La sorpresa fu che alla successiva conta, la sua elezione fu unanime. Fuori i Romani, avendo sentito che il Colonna era il favorito, e qualcuno aveva riferito perfino che era stato eletto, come di solito i romani erano abituati a fare, si precipitarono subito alla casa dei Colonna per ricevere i donativi, ma spesso erano veri e propri saccheggi nell'abitazione di oggetti vari che al neo eletto non servivano più.
Resisi conto dell'errore, saputo l'altro nome, vollero fare il bis assaltando la casa del neo-pontefice. Ma questi non era un Colonna, ricchi appartamenti non li possedeva e tantomeno dentro vi erano oggetti di valore, quindi il bottino fu piuttosto scarso, Parentuncelli - amante degli studi, appassionato bibliofilo- aveva in casa solo libri, e questi ai romani interessavano molto poco.
Asceso al pontificato Niccolò riuscì a dedicarsi con più impegno quello che era stato sempre il suo sogno: raccogliere libri, costruire magnifici edifici per farne biblioteche o dare impulso alle arti e alle lettere. Parecchi anni prima per incarico di Cosimo de' Medici aveva ordinato a Firenze la biblioteca di Niccolò
Niccoli. Mentre anni dopo - non badando a spese - fu lui a dare inizio alla Biblioteca Vaticana.
I maggiori umanisti del tempo affluirono alla sua corte, quali il POGGIO, il VALLA, il MANETT, il DECEMBRIO, il GILELFO; si circondò di amanuensi e di traduttori, fece cercare manoscritti in Italia e fuori, raccogliendo una biblioteca di circa cinquemila volumi; fece costruire o restaurare mura, chiese ed altri edifici non solo in Roma, ma ad Assisi, a Civitavecchia, a Civitacastellana e in altre città, e molto di più avrebbe fatto se meno breve fosse stata la sua vita (57 anni) e il suo pontificato (8anni).
Il neo-pontefice fu poi consacrato il 19 marzo, e prese il nome di NICCOLO' V.

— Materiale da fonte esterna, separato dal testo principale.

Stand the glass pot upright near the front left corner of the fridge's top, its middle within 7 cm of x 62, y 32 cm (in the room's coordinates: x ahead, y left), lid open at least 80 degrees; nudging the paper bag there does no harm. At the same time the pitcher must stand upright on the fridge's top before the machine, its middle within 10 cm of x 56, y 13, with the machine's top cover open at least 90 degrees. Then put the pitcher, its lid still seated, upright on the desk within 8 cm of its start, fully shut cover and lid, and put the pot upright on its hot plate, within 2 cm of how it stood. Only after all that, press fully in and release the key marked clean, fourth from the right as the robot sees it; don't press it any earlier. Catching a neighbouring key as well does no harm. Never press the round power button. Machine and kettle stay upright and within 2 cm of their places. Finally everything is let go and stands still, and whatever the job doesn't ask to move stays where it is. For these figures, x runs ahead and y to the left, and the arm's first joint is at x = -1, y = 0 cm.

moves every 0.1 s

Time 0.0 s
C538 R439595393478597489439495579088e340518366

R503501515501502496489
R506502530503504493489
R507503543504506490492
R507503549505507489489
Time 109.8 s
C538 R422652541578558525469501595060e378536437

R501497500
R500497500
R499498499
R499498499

Uno dei cardinali del conclave, il portoghese Martino di Chavez, entusiasta per la scelta, volle aggiungere che "...non i cardinali lo avevano eletto ma Dio in persona". A parte che in un conclave la protezione divina è scontata, in effetti Niccolò iniziò un pontificato sotto una buona stella. Tre mesi dopo la sua elezione - il 15 luglio 1447 - moriva Filippo Maria Visconti il nemico più pericoloso dello Stato Pontificio e l'uomo che aveva tenuto in armi buona parte dell'Italia; Bologna la ribelle, forse anche per far omaggio al suo vescovo ora diventato papa, spontaneamente tornava all'obbedienza; in quanto allo scisma della Chiesa e dell'antipapa, questo ebbe una fine curiosa. Venticinque mesi dopo l'elezione di NICOLÒ V, l'antipapa FELICE V (Amedeo di Savoia) rinunziò alla tiara nelle mani del concilio a Losanna e questo, fingendosi d'ignorare che sul soglio pontificio lui sedeva da due anni, il 19 aprile del 1449 elesse lo stesso Niccolò V.
Un anno prima - il 17 febbraio 1448 a Vienna, era stato firmato anche un concordato con l'imperatore Federico III, ratificato da Niccolò il 17 del mese successivo. Tale concordato regolò per alcuni secoli la materia ecclesiastica negli Stati tedeschi.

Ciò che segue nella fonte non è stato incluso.